Kirchler will Stabilität nach Altach bringen

Gestern wurde Roland Kirchler beim SCR Altach als neuer Sportdirektor vorgestellt. Seine erste große Herausforderung ist jetzt die Trainersuche.
Altachs Geschäftsführer Christoph Längle stellte Roland Kirchler als Wunschkandidaten vor. „Wir hoffen, mit dem SCR Altach wieder in eine sonnigere Zukunft zu steuern. Nachdem wir unser Anforderungsprofil für den neuen Sportdirektor skizziert hatten, sind wir sehr schnell auf unseren Wunschkandidaten Roland Kirchler gekommen. Seine Fußballkompetenz ist allein durch seinen Werdegang unumstritten. Er spricht die Sprache des Fußballs.“ Zuletzt war der gebürtige Innsbrucker Leiter der Tiroler Fußballakademie.
In den Jahren 2006 bis 2008 war er selbst Spieler bei den Altachern. „Es ist ein richtiger Schnellschuss geworden. Natürlich musste ich erst mit meinem Verband reden, für den ich über neun Jahre tätig war“, erzählt Kirchler. Dort wurde dann sein Vertrag sehr „schnell und freundschaftlich“ aufgelöst.

Abstieg nur mit Altach
Natürlich hat auch der Tiroler die letzten zwei turbulenten Jahre von Altach mitbekommen: „Mit dem Abstieg habe ich nur ein Mal in meiner Karriere zu tun gehabt, das war als Spieler eben hier in Altach. Ich weiß, wie das ist, ich weiß auch noch, wie wir es dann doch geschafft haben.“ Generell ist der 52-Jährige ein positiv denkender Mensch, was beim SCR jetzt durchaus gefragt ist. „Wir wollen wieder Stabilität in den Verein bringen, und das versuchen wir jetzt Schritt für Schritt anzugehen“.

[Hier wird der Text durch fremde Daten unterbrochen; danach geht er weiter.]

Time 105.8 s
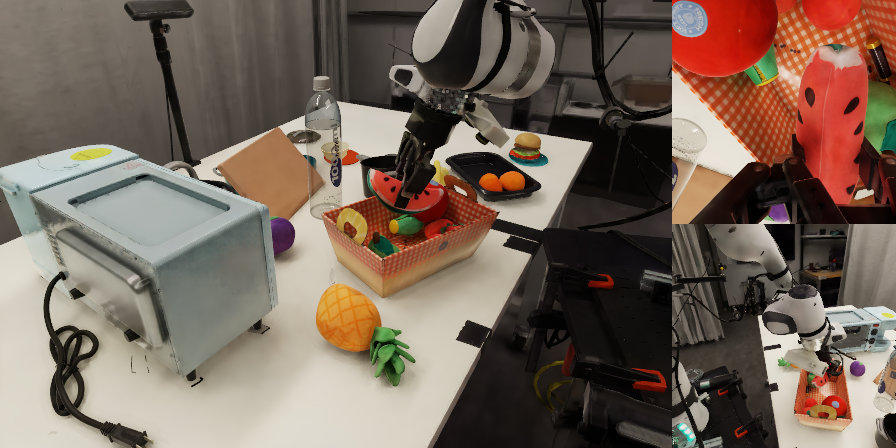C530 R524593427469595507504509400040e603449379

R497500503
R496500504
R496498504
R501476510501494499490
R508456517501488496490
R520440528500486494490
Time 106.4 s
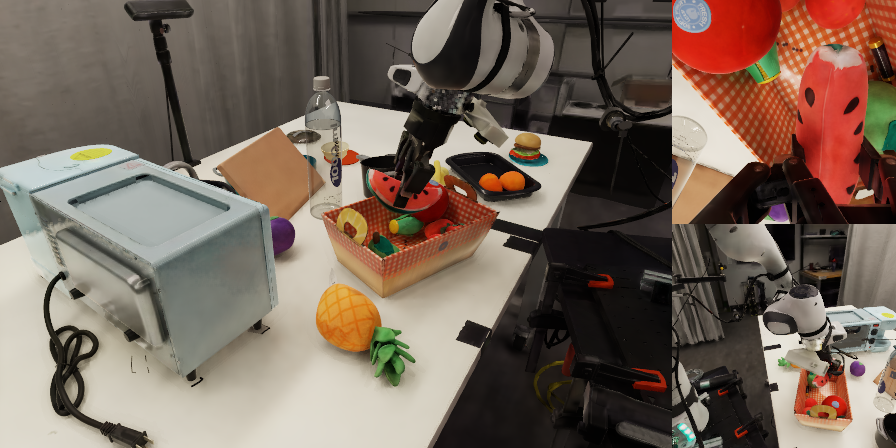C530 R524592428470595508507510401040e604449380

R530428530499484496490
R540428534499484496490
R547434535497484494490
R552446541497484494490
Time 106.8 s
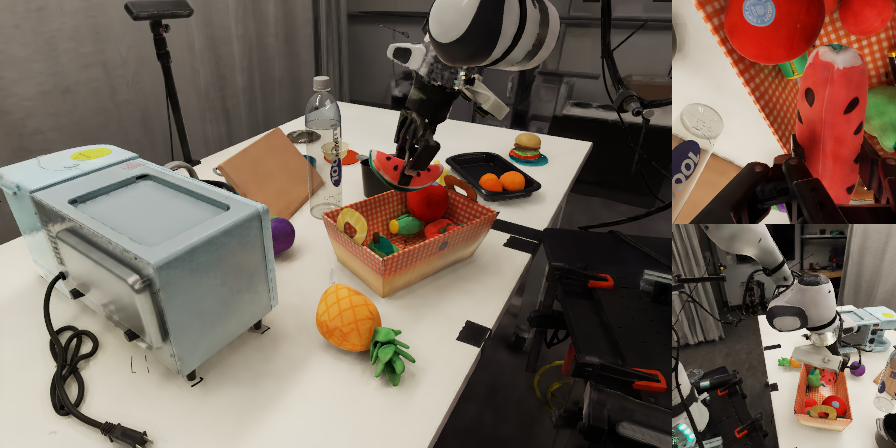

Der erste Schritt wird die Trainersuche sein. Eine Liste mit etwa zehn Kandidaten hat man schon ausgearbeitet. „Wir haben nicht viel Zeit. Nächste Woche wird es eine Entscheidung geben. In drei Wochen sollte die Mannschaft stehen, in sieben Wochen geht es wieder los.“ Deshalb müsse der Trainer einen Österreich-Bezug haben, die Liga und vielleicht auch die Mannschaft kennen. Auch bei den Spielertransfers muss man laut Kirchler Volltreffer landen. „Wenn das jedes Jahr klappt, zwei bis drei Volltreffer zu landen, dann sind wir vielleicht in zwei, drei Jahren da, wo wir hinwollen“, erklärt der neue Sportdirektor ambitioniert. Und man hoffe für ihn, es sei damals als Spieler der einzige Kontakt mit dem Abstieg bei den Rheindörflern gewesen.